A família PERFEITO DE MAGALHÃES – um apontamento sobre dois irmãos

                     A história recente de São Martinho do Porto, a sua prosperidade, é indissociável das suas condições idílicas como estância de veraneio (não falemos do clima inconstante, porque até as terras têm direito aos seus caprichos), e da beleza da enseada e a variedade de ambientes e cenários que lhe estão associados - a praia curvilínea e feminil, as dunas ciclópicas de areia de Salir, os morros alcantilados, e as agrestes arribas marinhas procuradas por pacientes pescadores e caminhantes contemplativos. Ao longo do século dezanove e alvores do século seguinte, São Martinho consagra-se como a praia de eleição das famílias aristocráticas ou de posses e local de descanso do agrado da casa de Bragança. As ocupações e divertimentos desfrutados por esses banhistas ociosos são evocados com nostalgia por João António de Oliveira e Sousa, o Marquês de Rio Maior, nas crónicas que escreveu no jornal O Alcoa. A caldeirada à fragateiro em porções pantagruélicas que era cozinhada na própria praia e que juntava à sua volta uma pequena multidão de comensais; as caminhadas salutares pelos montes em redor; ou as toirinhas de beneficência organizadas pela colónia balnear, onde os donzéis lidavam um toiro simulado: uma canastra «que simbolizava o cornúpeto», envergada por um dos rapazes da terra.

     Esse ambiente de lazer e festa, animou os anos de juventude dos dois irmãos que trazemos a estas páginas: Francisco Perfeito de Magalhães e Menezes de Villas-Boas, o primogénito, que herdou o título de conde de Alvellos, e um dos seus quatro irmãos, Fernando Perfeito de Magalhães e Menezes de Villas-Boas. Ambos com percursos biográficos e literários singulares, e que possuem a particularidade de terem escrito versos e contos onde reencontramos a nossa região, e através dos quais se percebe desveladamente o amor que lhe tinham. Estes contos foram-nos amavelmente facultados pelo bisneto de Francisco Perfeito de Magalhães, Luís Mascarenhas Gaivão, que mantém uma página (o Pretérito Perfeito) consagrada à história e realizações da família Perfeito de Magalhães, e aos temas a ela imbricados: a casa da Corredoura, as Águas de Cambres, o título de Conde de Alvellos, etc.
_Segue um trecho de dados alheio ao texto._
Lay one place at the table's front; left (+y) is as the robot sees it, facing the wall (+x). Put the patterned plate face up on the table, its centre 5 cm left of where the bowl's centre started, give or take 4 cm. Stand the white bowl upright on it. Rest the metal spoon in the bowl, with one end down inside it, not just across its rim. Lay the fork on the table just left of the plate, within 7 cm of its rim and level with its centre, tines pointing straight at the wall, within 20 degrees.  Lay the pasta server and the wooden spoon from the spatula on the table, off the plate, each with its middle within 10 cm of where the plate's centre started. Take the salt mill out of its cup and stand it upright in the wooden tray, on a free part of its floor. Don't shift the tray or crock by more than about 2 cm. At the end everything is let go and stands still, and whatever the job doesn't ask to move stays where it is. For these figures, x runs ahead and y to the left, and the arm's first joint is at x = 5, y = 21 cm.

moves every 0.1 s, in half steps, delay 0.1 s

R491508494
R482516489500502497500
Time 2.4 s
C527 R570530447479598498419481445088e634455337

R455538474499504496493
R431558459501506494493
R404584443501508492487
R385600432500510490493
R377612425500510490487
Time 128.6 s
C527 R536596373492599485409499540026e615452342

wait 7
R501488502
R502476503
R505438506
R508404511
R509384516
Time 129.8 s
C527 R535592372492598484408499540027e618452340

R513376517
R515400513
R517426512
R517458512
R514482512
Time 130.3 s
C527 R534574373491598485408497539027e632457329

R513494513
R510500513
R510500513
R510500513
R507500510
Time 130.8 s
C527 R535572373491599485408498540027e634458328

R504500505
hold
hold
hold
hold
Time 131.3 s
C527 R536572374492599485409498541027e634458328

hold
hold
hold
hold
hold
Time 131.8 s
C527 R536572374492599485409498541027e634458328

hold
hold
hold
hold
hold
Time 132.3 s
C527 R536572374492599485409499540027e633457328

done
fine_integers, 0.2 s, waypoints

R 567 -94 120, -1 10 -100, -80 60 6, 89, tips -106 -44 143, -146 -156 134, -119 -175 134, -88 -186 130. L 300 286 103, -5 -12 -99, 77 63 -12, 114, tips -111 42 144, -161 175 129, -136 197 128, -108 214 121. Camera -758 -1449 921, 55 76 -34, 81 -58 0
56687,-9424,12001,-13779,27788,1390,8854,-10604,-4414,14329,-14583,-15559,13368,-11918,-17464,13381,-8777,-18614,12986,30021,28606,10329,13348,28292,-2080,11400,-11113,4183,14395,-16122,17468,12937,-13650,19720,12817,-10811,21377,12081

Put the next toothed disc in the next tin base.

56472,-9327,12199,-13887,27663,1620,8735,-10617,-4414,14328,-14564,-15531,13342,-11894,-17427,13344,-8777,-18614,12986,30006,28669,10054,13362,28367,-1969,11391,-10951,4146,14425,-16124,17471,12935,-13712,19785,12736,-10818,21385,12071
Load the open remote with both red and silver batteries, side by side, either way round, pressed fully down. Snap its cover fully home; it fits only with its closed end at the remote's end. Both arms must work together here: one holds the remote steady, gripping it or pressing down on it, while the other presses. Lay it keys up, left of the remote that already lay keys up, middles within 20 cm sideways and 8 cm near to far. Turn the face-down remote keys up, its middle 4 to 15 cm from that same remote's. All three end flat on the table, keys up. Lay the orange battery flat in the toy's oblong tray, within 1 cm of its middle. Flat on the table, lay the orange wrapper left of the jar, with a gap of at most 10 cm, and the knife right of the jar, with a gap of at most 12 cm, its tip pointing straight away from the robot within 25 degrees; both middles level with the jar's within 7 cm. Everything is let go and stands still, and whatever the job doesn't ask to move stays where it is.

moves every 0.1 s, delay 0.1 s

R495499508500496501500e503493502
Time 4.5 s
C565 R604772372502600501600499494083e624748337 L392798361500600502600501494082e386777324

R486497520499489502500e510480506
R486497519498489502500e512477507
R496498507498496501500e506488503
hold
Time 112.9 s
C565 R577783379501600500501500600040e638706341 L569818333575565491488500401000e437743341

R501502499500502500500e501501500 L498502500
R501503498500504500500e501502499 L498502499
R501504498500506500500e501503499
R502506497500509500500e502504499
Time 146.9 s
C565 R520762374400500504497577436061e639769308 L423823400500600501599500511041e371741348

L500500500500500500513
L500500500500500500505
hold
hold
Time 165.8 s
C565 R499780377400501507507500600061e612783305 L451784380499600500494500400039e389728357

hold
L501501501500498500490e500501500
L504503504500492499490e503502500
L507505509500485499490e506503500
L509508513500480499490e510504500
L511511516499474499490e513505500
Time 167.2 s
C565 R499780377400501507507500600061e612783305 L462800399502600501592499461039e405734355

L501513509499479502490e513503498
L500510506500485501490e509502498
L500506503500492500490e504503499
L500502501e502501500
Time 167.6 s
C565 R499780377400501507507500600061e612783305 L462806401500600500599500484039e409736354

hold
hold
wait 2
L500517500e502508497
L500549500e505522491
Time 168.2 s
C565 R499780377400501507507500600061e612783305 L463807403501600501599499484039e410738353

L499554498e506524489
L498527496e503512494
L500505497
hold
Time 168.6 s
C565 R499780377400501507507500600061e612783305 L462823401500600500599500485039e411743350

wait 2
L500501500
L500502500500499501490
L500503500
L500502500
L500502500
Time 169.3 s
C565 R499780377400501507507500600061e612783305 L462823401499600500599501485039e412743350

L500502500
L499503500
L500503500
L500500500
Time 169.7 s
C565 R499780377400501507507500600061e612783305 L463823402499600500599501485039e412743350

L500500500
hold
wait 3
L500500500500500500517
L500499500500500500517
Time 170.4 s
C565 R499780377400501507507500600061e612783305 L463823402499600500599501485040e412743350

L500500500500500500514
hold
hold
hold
Essa página é um ótimo repositório de dados sobre a família e foi-nos muito útil no processo de pesquisa. Numa página monográfica como essa, o conteúdo nunca se esgota e é atualizado por aditamentos e reformulações; pelo que, solicitávamos a quem possuísse dados sobre a família ou as suas obras, que tivesse a gentileza de os comunicar ao endereço eletrónico da página, omaganifico@gmail.com (estou a pensar particularmente nas pessoas que se dedicam ao estudo da história e da cultura da vila de São Martinho do Porto, local de férias, mas também de trabalho, dos dois irmãos).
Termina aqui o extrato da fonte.